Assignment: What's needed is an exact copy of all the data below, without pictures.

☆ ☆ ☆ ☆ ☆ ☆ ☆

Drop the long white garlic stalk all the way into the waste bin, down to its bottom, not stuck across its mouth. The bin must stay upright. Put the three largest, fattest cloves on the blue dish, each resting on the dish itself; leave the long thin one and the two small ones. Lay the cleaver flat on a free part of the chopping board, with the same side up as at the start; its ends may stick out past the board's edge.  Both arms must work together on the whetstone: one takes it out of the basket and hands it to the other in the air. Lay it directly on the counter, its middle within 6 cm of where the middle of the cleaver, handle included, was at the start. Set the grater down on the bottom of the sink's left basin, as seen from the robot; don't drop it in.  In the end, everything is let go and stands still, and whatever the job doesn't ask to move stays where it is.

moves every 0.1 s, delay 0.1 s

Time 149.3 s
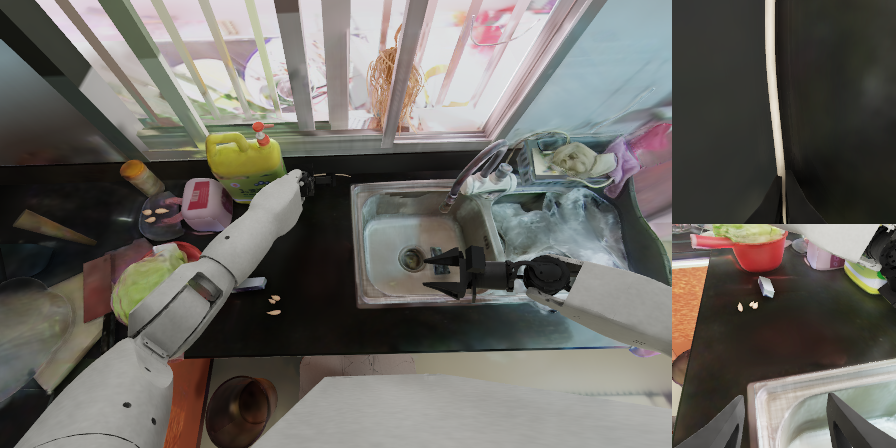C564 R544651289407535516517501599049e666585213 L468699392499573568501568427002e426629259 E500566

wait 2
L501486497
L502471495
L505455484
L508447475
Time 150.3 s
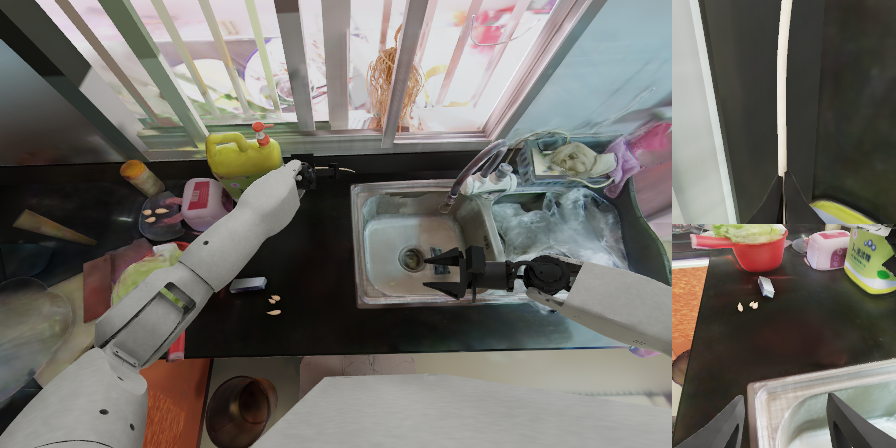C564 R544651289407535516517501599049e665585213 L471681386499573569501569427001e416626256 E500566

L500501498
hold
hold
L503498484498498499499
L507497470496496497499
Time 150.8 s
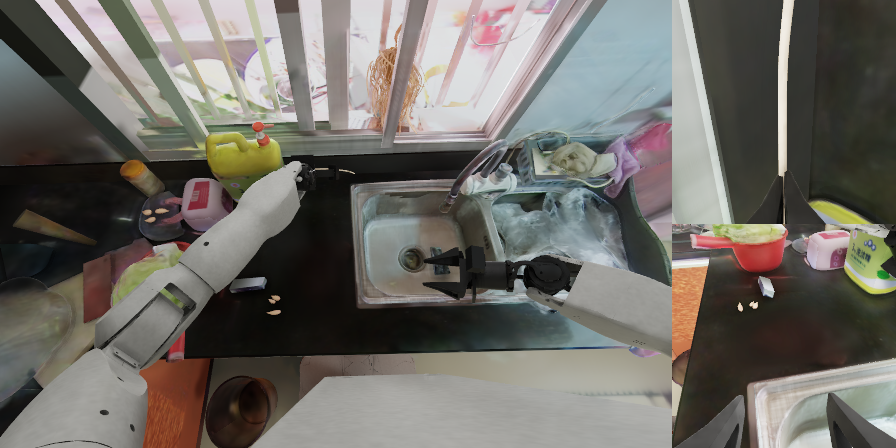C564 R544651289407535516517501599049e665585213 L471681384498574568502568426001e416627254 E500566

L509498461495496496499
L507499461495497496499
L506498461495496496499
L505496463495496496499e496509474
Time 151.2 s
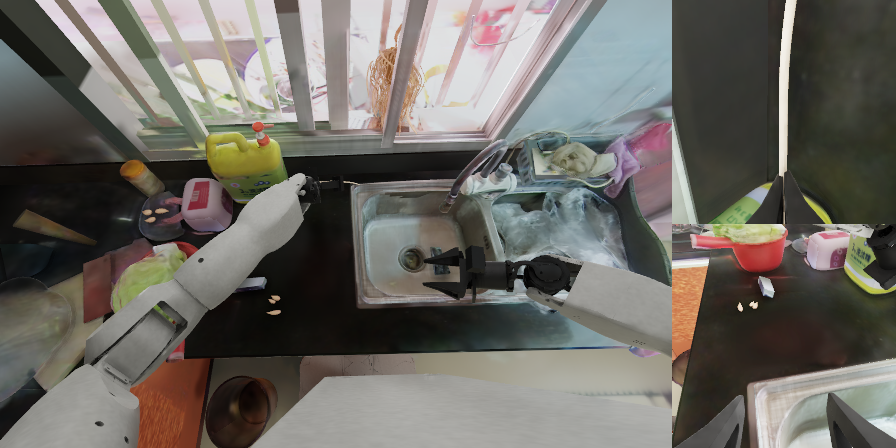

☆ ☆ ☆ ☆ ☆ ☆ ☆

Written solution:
Drop the long white garlic stalk all the way into the waste bin, down to its bottom, not stuck across its mouth. The bin must stay upright. Put the three largest, fattest cloves on the blue dish, each resting on the dish itself; leave the long thin one and the two small ones. Lay the cleaver flat on a free part of the chopping board, with the same side up as at the start; its ends may stick out past the board's edge.  Both arms must work together on the whetstone: one takes it out of the basket and hands it to the other in the air. Lay it directly on the counter, its middle within 6 cm of where the middle of the cleaver, handle included, was at the start. Set the grater down on the bottom of the sink's left basin, as seen from the robot; don't drop it in.  In the end, everything is let go and stands still, and whatever the job doesn't ask to move stays where it is.

moves every 0.1 s, delay 0.1 s

Time 149.3 s
C564 R544651289407535516517501599049e666585213 L468699392499573568501568427002e426629259 E500566

wait 2
L501486497
L502471495
L505455484
L508447475
Time 150.3 s
C564 R544651289407535516517501599049e665585213 L471681386499573569501569427001e416626256 E500566

L500501498
hold
hold
L503498484498498499499
L507497470496496497499
Time 150.8 s
C564 R544651289407535516517501599049e665585213 L471681384498574568502568426001e416627254 E500566

L509498461495496496499
L507499461495497496499
L506498461495496496499
L505496463495496496499e496509474
Time 151.2 s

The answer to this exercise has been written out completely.